Стараясь казаться непринужденным, он спросил:
– Можно узнать, что от меня хотел ваш брат?
Вместо ответа она протянула руку:
– Вы мне дадите сигарету?
Он извинился:
– Табак черный...
Она нетерпеливо махнула рукой:
– Не имеет значения.
Мендель дал ей сигарету, зажег спичку.
– Садитесь.
– Я предпочитаю...
– Я не могу допустить, чтобы стояли.
Он послушно опустился на стул по другую сторону камина. Она пошевелилась, сделала несколько затяжек. Задумчиво произнесла:
– Это сложно.
Это он прекрасно понимал. Они не доверяли друг другу. Он предложил:
– Рассказывайте первая. Вы... Как это сказать?.. – Потом поправился: – Я беглец. Точнее, дичь, на которую идет охота. А вы нет. Я рискую больше, чем вы...
Эстер секунду подумала, потом посмотрела ему прямо в глаза:
– А если вы не Мендель?
Стефан нервно затянулся и так же нервно ответил:
– Не говорите глупости. Если бы я был не Менцель, то пришел бы сюда не один и сейчас вас бы уже везли в какое-нибудь укромное место...
Он замолчал, глядя на тлеющий кончик сигареты, потом поднял глаза и мягко добавил:
– Я ведь тоже не уверен, что вы не играете комедию...
Эстер побледнела, выпрямилась, но сразу же откинулась на спинку дивана.
– Так мы ни к чему не придем, – сказала она. – Ну где же Артур?
Менцель решился. Чем он рисковал?
– Я вылез из окна гостиницы примерно в час десять. Меня пытались отравить... К счастью для меня, в номер забежала кошка и попробовала мой ужин раньше меня. Я видел, как она тут же сдохла...
Эстер стала белее мела и приподнялась, задыхаясь от ужаса:
– Но тогда... О Господи!.. Я не могу вам объяснить, это слишком долго... Я должна была позвонить вам в гостиницу ровно без десяти два и вызвать вас, чтобы помочь Артуру... чтобы он мог увидеться с вами. Служащий сказал, что вы ушли... Съехали, не оставив адреса...
Менцель бросил свою сигарету в огонь камина и принялся грызть ногти.
– Они уже знали, – пробормотал он.
Эстер срывающимся голосом проговорила:
– Тот служащий работает на ваших врагов. Артур бросился прямо в волчье логово...
Это было очевидно, и он не нашел ничего, чтобы утешить ее. Растерявшись, он встал и сказал:
– Я ухожу. Я не хочу, чтобы из-за меня с вами случилось несчастье...
Он был уже у двери, когда она окликнула его:
– Не валяйте дурака. Это ничего не даст... Я тоже не хочу...
У нее перехватило горло. Менцель обернулся и взглянул на нее с глубоким состраданием.
– Мои соотечественники причинили вам много горя. Я с радостью отдал бы жизнь, чтобы вы стали такой, какой были прежде. Вы... вы такая красивая...
Он сильно покраснел, понимая, что ведет себя как дурак.

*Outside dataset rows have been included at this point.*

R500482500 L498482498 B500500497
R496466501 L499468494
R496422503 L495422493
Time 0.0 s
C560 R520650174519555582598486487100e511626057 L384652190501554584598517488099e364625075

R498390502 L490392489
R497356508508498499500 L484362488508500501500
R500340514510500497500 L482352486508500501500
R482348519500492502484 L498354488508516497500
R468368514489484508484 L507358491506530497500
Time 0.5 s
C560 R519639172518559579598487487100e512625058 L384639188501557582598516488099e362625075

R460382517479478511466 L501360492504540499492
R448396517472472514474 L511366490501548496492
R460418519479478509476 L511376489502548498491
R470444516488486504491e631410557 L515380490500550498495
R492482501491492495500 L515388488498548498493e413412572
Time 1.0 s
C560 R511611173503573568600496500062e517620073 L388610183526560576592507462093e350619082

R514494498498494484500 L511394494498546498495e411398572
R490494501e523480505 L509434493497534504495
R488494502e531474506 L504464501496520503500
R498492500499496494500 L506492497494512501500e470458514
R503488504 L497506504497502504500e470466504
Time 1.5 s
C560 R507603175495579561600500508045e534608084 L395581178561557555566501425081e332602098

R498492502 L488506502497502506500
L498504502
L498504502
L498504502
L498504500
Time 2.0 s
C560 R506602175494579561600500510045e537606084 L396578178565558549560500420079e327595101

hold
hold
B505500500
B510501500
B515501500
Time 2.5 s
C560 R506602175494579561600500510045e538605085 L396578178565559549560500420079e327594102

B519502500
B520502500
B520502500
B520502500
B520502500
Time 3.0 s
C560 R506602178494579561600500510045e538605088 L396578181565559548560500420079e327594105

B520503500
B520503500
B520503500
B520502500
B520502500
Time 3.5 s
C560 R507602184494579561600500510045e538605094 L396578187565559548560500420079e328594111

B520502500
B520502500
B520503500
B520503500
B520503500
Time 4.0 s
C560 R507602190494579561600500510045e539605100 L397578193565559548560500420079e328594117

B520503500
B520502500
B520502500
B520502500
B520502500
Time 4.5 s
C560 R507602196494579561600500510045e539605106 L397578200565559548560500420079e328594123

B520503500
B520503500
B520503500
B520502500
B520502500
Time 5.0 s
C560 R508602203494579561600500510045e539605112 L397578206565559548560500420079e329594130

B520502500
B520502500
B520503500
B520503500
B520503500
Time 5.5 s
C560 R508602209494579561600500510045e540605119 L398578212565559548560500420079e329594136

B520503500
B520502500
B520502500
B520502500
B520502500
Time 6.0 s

Она вздрогнула. От лица отлила кровь.
– У меня нет политических убеждений, – сказала Эстер глухим голосом, – поэтому я не питаю ни к кому ненависти... Тех, кто им верит, можно упрекнуть только в глупости... А глупцы – те же калеки... Вы же не ненавидите меня только за то, что я хромая...
В ее расширившихся от волнения глазах заблестели слезы.
– Останьтесь, – добавила она. – Артур мне никогда не простит... Оставайтесь у нас, сколько захотите. Мы ведь в Триесте, в свободном городе. Ваши враги не могут вломиться в этот дом, чтобы силой похитить вас.
Он вернулся.
– Ваш брат вам все рассказал?
Эстер кивнула головой и отбросила назад тяжелую массу волос. – Да, перед тем как уйти.
Менцель снова сел.
– Через дверь моего номера он говорил мне о Франце Халлейне... – Я знаю, – подтвердила она. – Они убили его, и Артур считает, что им удалось заставить его все рассказать...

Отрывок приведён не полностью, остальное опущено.